Affaire Sophie Le Tan (Archives)
Affaire Sophie Le Tan (Archives) — A. Ighirri / 20 Minutes

ENQUETE

Affaire Sophie Le Tan: Après de nouvelles révélations, le suspect «ne convainc que lui», selon l’avocat de la famille

Des traces de sang et d'ADN de Sophie Le Tan ont été retrouvées chez Jean-Marc Reiser, l’assassin présumé de l’étudiante disparue en septembre

Il se disait déjà que de l'ADN de Sophie Le Tan se trouvait sur une scie présente dans l’appartement de Jean-Marc Reiser, principal suspect dans la disparition de l'étudiante à Schiltigheim (Bas-Rhin) en septembre. Les rapports d’expertise étaient attendus.

Les expertises ont révélé la présence de traces de sang de Sophie Le Tan sur des chaussures appartenant au suspect, mis en examen pour assassinat et écroué depuis octobre. De l’ADN de l’étudiante a aussi été trouvé sur une veste du suspect et le linoléum de son appartement, a indiqué le Parisien.
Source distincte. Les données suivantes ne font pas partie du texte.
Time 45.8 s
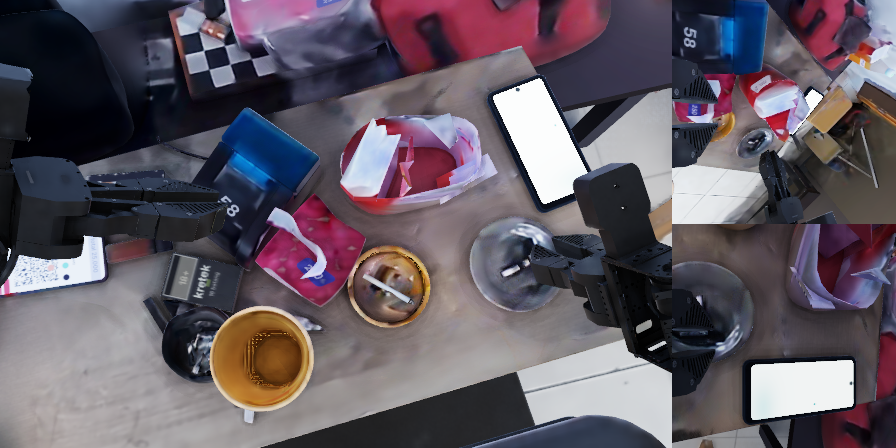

Interrogé à deux reprises par le juge d’instruction à Strasbourg, Jean-Marc Reiser avait clamé son innocence, maintenant sa version des faits selon laquelle la jeune femme était montée chez lui le jour de sa disparition, blessée à la main, et qu’il lui avait prodigué des soins avant qu’elle ne reparte.

« Aucun doute sur sa culpabilité »

« Les charges qui ont été publiées sont accablantes », constate Me Gérard Welzer, avocat de la famille de Sophie Le Tan qui ne commentera pas les éléments de l’enquête révélés. Le conseiller poursuit : « En France, beaucoup de gens avouent des faits qu’ils n’ont pas commis et puis d’autres nient les faits qu’ils ont commis… La famille n’a aucun doute sur la culpabilité de Jean-Marc Reiser. Il ne convainc que lui. » Son homologue, conseiller de Jean-Marc Reiser, a lui indiqué ne pas souhaité réagir ou commenter les révélations pour le moment.

Alors que la jeune fille est introuvable, sa famille vit chaque révélation « de façon dramatique. Il ne peut en être autrement », indique Me Welzer. A-t-elle encore l’espoir de retrouver Sophie Le Tan ? « Je ne leur pose pas la question », répond dans un souffle l’avocat.